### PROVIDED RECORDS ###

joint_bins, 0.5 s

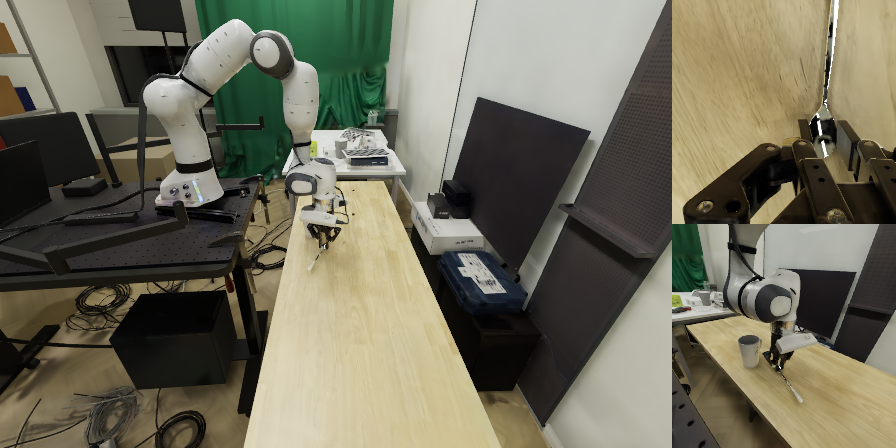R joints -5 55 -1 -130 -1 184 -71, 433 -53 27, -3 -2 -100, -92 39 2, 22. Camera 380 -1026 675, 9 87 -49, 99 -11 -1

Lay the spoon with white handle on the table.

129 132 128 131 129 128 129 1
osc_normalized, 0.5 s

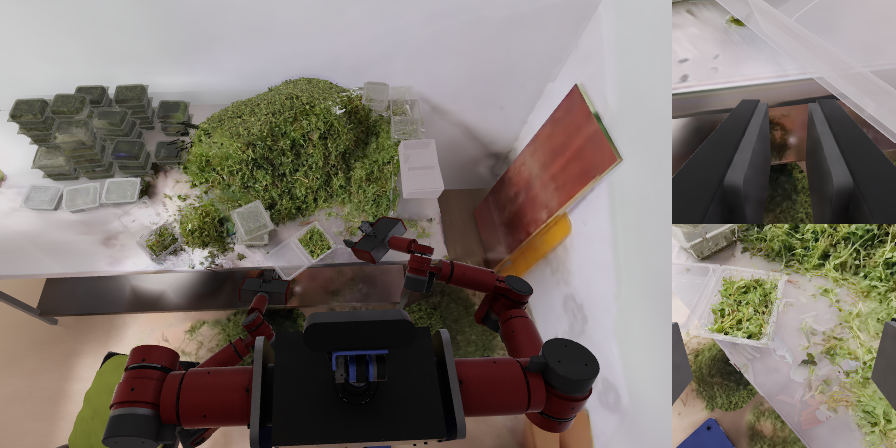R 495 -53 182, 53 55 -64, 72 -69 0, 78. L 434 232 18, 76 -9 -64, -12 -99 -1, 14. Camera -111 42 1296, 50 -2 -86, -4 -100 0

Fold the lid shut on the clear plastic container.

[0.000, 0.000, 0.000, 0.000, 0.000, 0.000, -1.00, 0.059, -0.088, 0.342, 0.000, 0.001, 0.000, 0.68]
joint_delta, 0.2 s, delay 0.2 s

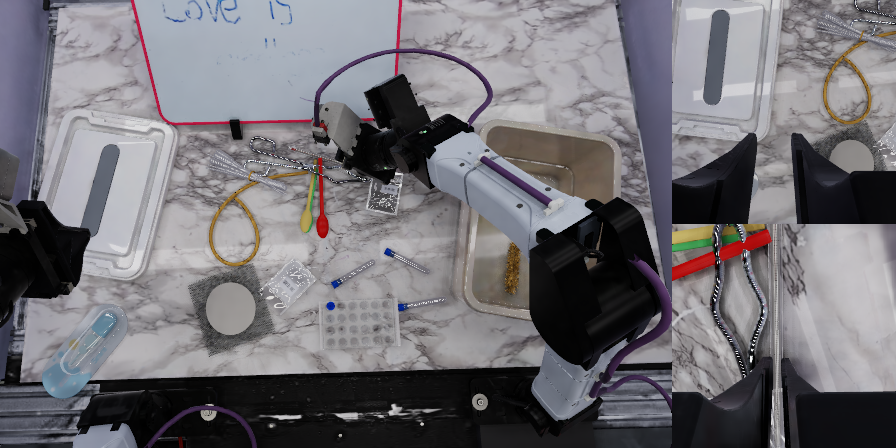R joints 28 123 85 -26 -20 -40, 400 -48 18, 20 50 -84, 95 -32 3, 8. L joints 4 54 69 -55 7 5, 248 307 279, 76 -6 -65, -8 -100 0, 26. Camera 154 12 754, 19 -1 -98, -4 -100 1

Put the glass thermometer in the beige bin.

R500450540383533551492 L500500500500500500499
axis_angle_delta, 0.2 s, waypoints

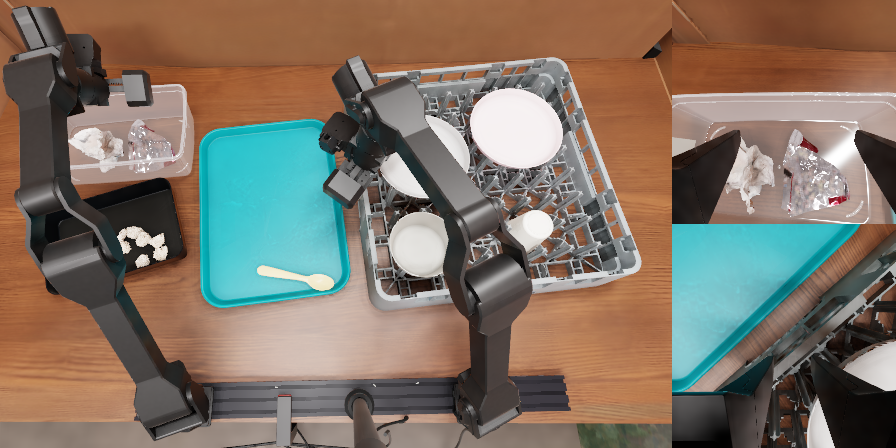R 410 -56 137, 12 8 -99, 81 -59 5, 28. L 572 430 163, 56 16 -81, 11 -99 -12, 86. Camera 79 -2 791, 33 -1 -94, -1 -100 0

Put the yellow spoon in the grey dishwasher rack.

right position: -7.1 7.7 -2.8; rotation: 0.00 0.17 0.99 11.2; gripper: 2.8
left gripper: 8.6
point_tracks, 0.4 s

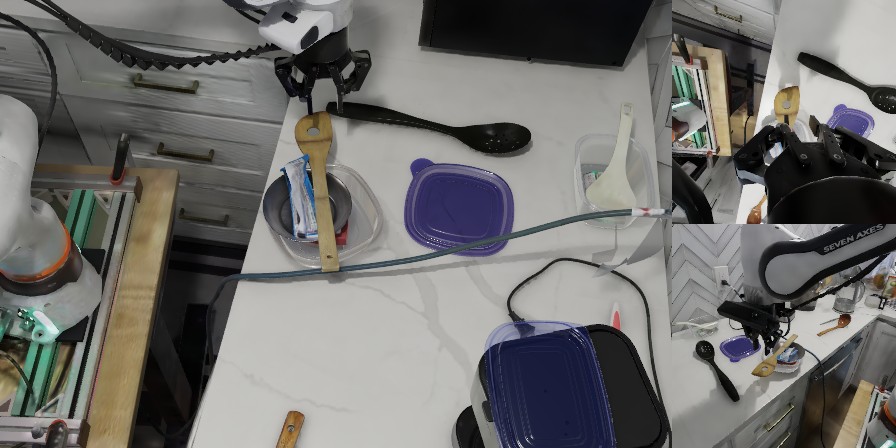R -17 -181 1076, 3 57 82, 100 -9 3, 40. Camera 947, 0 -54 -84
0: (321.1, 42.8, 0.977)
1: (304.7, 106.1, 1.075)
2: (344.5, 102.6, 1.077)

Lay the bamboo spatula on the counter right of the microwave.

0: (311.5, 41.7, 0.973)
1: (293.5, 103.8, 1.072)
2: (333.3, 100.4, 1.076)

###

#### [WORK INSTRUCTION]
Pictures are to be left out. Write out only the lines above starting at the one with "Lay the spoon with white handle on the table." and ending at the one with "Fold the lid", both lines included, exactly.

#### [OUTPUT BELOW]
Lay the spoon with white handle on the table.

129 132 128 131 129 128 129 1
osc_normalized, 0.5 s

R 495 -53 182, 53 55 -64, 72 -69 0, 78. L 434 232 18, 76 -9 -64, -12 -99 -1, 14. Camera -111 42 1296, 50 -2 -86, -4 -100 0

Fold the lid shut on the clear plastic container.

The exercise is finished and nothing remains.